I do not want to create temp files, they don't look good.
Upvotes: 39
Views: 39865
Reputation: 817
You can try PIPE and read contents without downloading file
import subprocess
c = subprocess.Popen(['-c','zcat -c <gzip file name>'], shell=True, stdout=subprocess.PIPE, stderr=subprocess.PIPE)
for row in c.stdout:
print row
In addition "/dev/fd/" + str(c.stdout.fileno())
will provide you FIFO file name (Named pipe) which can be passed to other program.
Upvotes: 0
Reputation: 27012
Here's a version based on the answer by Martijn Pieters, but handles the case of multiple gzip streams concatenated together, which non-streaming solutions typically handle transparently.
import zlib
def gunzip(chunks):
dobj = zlib.decompressobj(32 + zlib.MAX_WBITS)
for chunk in chunks:
uncompressed_chunk = dobj.decompress(chunk)
if uncompressed_chunk:
yield uncompressed_chunk
elif dobj.eof:
unused = dobj.unused_data
dobj = zlib.decompressobj(32 + zlib.MAX_WBITS)

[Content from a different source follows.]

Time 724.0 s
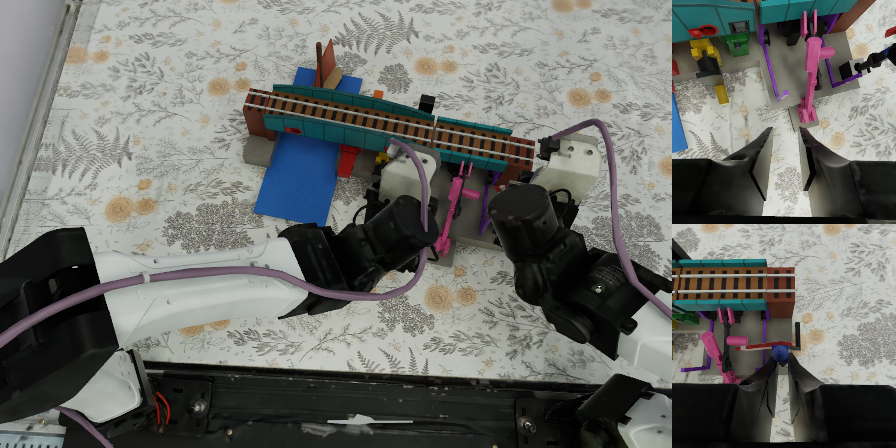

uncompressed_chunk = dobj.decompress(unused)
if uncompressed_chunk:
yield uncompressed_chunk
uncompressed_chunk = dobj.flush()
if uncompressed_chunk:
yield uncompressed_chunk
Used as
uncompressed_chunks = gunzip(k)
For background: I have now seen this case in the wild more than once, actually always in gzipped-CSV files, where either just the header row is in its own gzip stream, or every X number of rows are their own gzip stream. Without handling this case the streaming solution just seems to hang - bytes go in, but no bytes come out, which is because once eof is hit, then decompress always returns the empty byte string, even if you pass it more valid gzip data.
Upvotes: 0
Reputation: 47354
I did it this way for gzip files:
import gzip
import boto3
s3 = boto3.resource('s3')
obj = s3.Object(bucket_name='Bucket', key='file.gz')

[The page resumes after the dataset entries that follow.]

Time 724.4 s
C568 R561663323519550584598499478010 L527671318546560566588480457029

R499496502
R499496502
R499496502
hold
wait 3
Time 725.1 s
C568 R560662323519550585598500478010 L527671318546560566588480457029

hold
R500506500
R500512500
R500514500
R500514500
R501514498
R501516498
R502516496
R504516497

with gzip.GzipFile(fileobj=obj.get()["Body"]) as file:
for line_bytes in file:
print(line_bytes)
Upvotes: 0
Reputation: 1121834
Yes, you can use the zlib
module to decompress byte streams:
import zlib
def stream_gzip_decompress(stream):
dec = zlib.decompressobj(32 + zlib.MAX_WBITS) # offset 32 to skip the header
for chunk in stream:
rv = dec.decompress(chunk)
if rv:
yield rv
if dec.unused_data:
# decompress and yield the remainder
yield dec.flush()
The offset of 32 signals to the zlib
header that the gzip header is expected but skipped.

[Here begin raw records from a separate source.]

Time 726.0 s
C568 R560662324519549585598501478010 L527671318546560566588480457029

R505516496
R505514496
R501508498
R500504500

The S3 key object is an iterator, so you can do:
for data in stream_gzip_decompress(k):
# do something with the decompressed data
Upvotes: 41
Reputation: 1613
For Python3x and boto3-
So I used BytesIO to read the compressed file into a buffer object, then I used zipfile to open the decompressed stream as uncompressed data and I was able to get the datum line by line.
import io
import zipfile
import boto3
import sys
s3 = boto3.resource('s3', 'us-east-1')
def stream_zip_file():
count = 0
obj = s3.Object(
bucket_name='MonkeyBusiness',
key='/Daily/Business/Banana/{current-date}/banana.zip'
)
buffer = io.BytesIO(obj.get()["Body"].read())
print (buffer)
z = zipfile.ZipFile(buffer)
foo2 = z.open(z.infolist()[0])
print(sys.getsizeof(foo2))
line_counter = 0
for _ in foo2:
line_counter += 1
print (line_counter)
z.close()
if __name__ == '__main__':
stream_zip_file()
Upvotes: 6
Reputation: 441
I had to do the same thing and this is how I did it:
import gzip
f = StringIO.StringIO()
k.get_file(f)
f.seek(0) #This is crucial
gzf = gzip.GzipFile(fileobj=f)
file_content = gzf.read()
Upvotes: 10